The success of organ transplantation depends mostly on immunosuppressive treatments which depress the host vs allograft immune response. The drugs mostly used in the past, Azathioprine and Corticosteroids, act in a non specific way. Heterologous antilymphocyte sera are progressively replaced by monoclonal antibodies specific of lymphocyte subpopulations, such as OKT3 which is a highly potent immunosuppressive agent. Cyclosporin, a new original immunosuppressive agent which acts specifically on T lymphocytes, has considerably improved organ graft survival rates especially for heart and liver.
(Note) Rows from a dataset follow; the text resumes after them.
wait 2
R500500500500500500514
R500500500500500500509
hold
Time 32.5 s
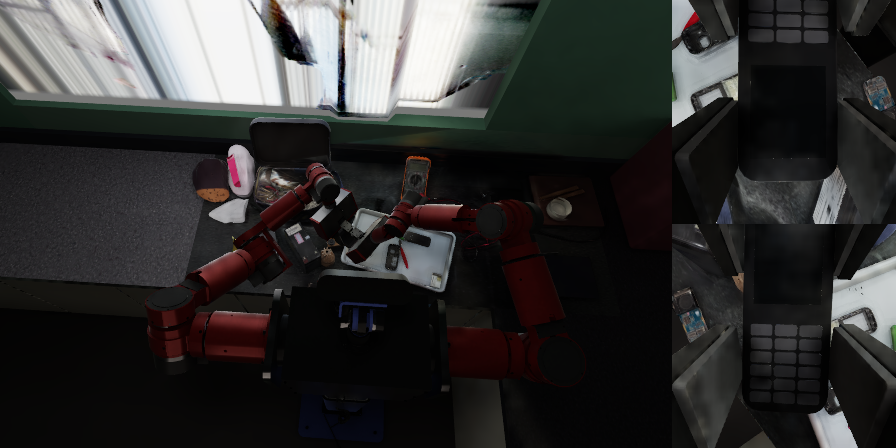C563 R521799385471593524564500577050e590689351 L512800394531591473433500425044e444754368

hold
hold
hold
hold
Moreover, it allows reduction of the doses or corticosteroids given after transplantation an thus limits their side-effects, especially on statural growth. However, cyclosporin nephrotoxicity represents the major problem, at least in the long-term.

摘要

器官移植的成功主要取决于免疫抑制治疗,这种治疗可抑制宿主对同种异体移植物的免疫反应。过去最常用的药物硫唑嘌呤和皮质类固醇以非特异性方式起作用。异源抗淋巴细胞血清逐渐被针对淋巴细胞亚群的单克隆抗体所取代,例如OKT3,它是一种高效的免疫抑制剂。环孢素是一种新型的原创免疫抑制剂,它特异性作用于T淋巴细胞,显著提高了器官移植的存活率,尤其是心脏和肝脏移植。此外,它还能减少移植后给予的皮质类固醇剂量,从而限制其副作用,尤其是对身高增长的影响。然而,至少从长期来看,环孢素的肾毒性是主要问题。